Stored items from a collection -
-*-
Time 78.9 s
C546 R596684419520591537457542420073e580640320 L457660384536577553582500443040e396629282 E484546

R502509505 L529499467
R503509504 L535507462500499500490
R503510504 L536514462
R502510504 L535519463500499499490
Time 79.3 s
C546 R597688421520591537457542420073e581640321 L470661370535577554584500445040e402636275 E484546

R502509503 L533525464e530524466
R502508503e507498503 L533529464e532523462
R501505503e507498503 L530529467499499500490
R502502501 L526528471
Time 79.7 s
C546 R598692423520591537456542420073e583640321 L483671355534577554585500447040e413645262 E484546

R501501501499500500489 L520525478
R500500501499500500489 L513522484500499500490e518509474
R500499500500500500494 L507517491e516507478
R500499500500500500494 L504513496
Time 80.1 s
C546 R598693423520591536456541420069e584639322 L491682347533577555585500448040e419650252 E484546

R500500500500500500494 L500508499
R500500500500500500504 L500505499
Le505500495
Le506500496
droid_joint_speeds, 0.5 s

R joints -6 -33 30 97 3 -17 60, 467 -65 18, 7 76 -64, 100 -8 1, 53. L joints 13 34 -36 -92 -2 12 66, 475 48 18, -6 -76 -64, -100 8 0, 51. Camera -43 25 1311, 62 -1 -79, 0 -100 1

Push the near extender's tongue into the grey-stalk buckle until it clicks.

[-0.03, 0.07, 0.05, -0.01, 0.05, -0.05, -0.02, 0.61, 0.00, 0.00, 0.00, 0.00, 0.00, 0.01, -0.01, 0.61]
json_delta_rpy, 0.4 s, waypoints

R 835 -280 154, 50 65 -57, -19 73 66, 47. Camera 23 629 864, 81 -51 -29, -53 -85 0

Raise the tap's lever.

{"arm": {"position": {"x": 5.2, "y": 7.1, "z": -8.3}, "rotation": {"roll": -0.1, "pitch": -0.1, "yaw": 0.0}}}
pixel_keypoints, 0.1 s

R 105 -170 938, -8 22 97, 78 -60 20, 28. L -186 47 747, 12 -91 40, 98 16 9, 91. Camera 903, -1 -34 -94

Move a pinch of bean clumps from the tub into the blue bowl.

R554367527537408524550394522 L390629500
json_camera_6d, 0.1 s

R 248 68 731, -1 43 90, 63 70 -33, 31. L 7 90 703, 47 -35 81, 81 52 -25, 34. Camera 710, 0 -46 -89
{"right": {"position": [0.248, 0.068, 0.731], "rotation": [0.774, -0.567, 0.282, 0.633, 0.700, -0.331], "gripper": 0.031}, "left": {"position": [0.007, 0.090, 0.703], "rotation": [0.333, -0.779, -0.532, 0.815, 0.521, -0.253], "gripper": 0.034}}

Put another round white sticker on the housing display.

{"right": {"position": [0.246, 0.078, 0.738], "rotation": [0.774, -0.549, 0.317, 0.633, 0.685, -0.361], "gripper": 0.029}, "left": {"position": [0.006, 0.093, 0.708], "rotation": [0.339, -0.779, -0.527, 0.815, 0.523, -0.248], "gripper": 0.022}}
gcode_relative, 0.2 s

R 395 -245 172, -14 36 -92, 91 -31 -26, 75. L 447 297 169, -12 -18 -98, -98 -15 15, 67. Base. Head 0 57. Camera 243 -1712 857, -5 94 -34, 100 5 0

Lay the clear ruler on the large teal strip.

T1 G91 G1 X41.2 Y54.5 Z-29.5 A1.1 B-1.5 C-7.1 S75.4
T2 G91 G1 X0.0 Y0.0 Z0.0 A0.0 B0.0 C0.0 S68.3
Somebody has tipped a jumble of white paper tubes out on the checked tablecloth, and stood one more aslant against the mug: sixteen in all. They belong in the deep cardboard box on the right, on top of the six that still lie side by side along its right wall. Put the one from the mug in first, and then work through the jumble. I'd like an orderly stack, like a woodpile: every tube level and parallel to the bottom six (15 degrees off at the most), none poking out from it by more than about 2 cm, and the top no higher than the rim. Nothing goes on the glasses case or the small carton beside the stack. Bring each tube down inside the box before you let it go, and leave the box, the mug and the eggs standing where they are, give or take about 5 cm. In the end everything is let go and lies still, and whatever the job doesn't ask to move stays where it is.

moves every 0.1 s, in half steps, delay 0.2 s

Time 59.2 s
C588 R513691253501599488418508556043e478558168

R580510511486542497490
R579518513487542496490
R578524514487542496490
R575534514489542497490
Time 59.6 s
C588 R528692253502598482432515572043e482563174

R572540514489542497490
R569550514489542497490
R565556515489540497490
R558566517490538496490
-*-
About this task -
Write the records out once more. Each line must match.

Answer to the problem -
Time 78.9 s
C546 R596684419520591537457542420073e580640320 L457660384536577553582500443040e396629282 E484546

R502509505 L529499467
R503509504 L535507462500499500490
R503510504 L536514462
R502510504 L535519463500499499490
Time 79.3 s
C546 R597688421520591537457542420073e581640321 L470661370535577554584500445040e402636275 E484546

R502509503 L533525464e530524466
R502508503e507498503 L533529464e532523462
R501505503e507498503 L530529467499499500490
R502502501 L526528471
Time 79.7 s
C546 R598692423520591537456542420073e583640321 L483671355534577554585500447040e413645262 E484546

R501501501499500500489 L520525478
R500500501499500500489 L513522484500499500490e518509474
R500499500500500500494 L507517491e516507478
R500499500500500500494 L504513496
Time 80.1 s
C546 R598693423520591536456541420069e584639322 L491682347533577555585500448040e419650252 E484546

R500500500500500500494 L500508499
R500500500500500500504 L500505499
Le505500495
Le506500496
droid_joint_speeds, 0.5 s

R joints -6 -33 30 97 3 -17 60, 467 -65 18, 7 76 -64, 100 -8 1, 53. L joints 13 34 -36 -92 -2 12 66, 475 48 18, -6 -76 -64, -100 8 0, 51. Camera -43 25 1311, 62 -1 -79, 0 -100 1

Push the near extender's tongue into the grey-stalk buckle until it clicks.

[-0.03, 0.07, 0.05, -0.01, 0.05, -0.05, -0.02, 0.61, 0.00, 0.00, 0.00, 0.00, 0.00, 0.01, -0.01, 0.61]
json_delta_rpy, 0.4 s, waypoints

R 835 -280 154, 50 65 -57, -19 73 66, 47. Camera 23 629 864, 81 -51 -29, -53 -85 0

Raise the tap's lever.

{"arm": {"position": {"x": 5.2, "y": 7.1, "z": -8.3}, "rotation": {"roll": -0.1, "pitch": -0.1, "yaw": 0.0}}}
pixel_keypoints, 0.1 s

R 105 -170 938, -8 22 97, 78 -60 20, 28. L -186 47 747, 12 -91 40, 98 16 9, 91. Camera 903, -1 -34 -94

Move a pinch of bean clumps from the tub into the blue bowl.

R554367527537408524550394522 L390629500
json_camera_6d, 0.1 s

R 248 68 731, -1 43 90, 63 70 -33, 31. L 7 90 703, 47 -35 81, 81 52 -25, 34. Camera 710, 0 -46 -89
{"right": {"position": [0.248, 0.068, 0.731], "rotation": [0.774, -0.567, 0.282, 0.633, 0.700, -0.331], "gripper": 0.031}, "left": {"position": [0.007, 0.090, 0.703], "rotation": [0.333, -0.779, -0.532, 0.815, 0.521, -0.253], "gripper": 0.034}}

Put another round white sticker on the housing display.

{"right": {"position": [0.246, 0.078, 0.738], "rotation": [0.774, -0.549, 0.317, 0.633, 0.685, -0.361], "gripper": 0.029}, "left": {"position": [0.006, 0.093, 0.708], "rotation": [0.339, -0.779, -0.527, 0.815, 0.523, -0.248], "gripper": 0.022}}
gcode_relative, 0.2 s

R 395 -245 172, -14 36 -92, 91 -31 -26, 75. L 447 297 169, -12 -18 -98, -98 -15 15, 67. Base. Head 0 57. Camera 243 -1712 857, -5 94 -34, 100 5 0

Lay the clear ruler on the large teal strip.

T1 G91 G1 X41.2 Y54.5 Z-29.5 A1.1 B-1.5 C-7.1 S75.4
T2 G91 G1 X0.0 Y0.0 Z0.0 A0.0 B0.0 C0.0 S68.3
Somebody has tipped a jumble of white paper tubes out on the checked tablecloth, and stood one more aslant against the mug: sixteen in all. They belong in the deep cardboard box on the right, on top of the six that still lie side by side along its right wall. Put the one from the mug in first, and then work through the jumble. I'd like an orderly stack, like a woodpile: every tube level and parallel to the bottom six (15 degrees off at the most), none poking out from it by more than about 2 cm, and the top no higher than the rim. Nothing goes on the glasses case or the small carton beside the stack. Bring each tube down inside the box before you let it go, and leave the box, the mug and the eggs standing where they are, give or take about 5 cm. In the end everything is let go and lies still, and whatever the job doesn't ask to move stays where it is.

moves every 0.1 s, in half steps, delay 0.2 s

Time 59.2 s
C588 R513691253501599488418508556043e478558168

R580510511486542497490
R579518513487542496490
R578524514487542496490
R575534514489542497490
Time 59.6 s
C588 R528692253502598482432515572043e482563174

R572540514489542497490
R569550514489542497490
R565556515489540497490
R558566517490538496490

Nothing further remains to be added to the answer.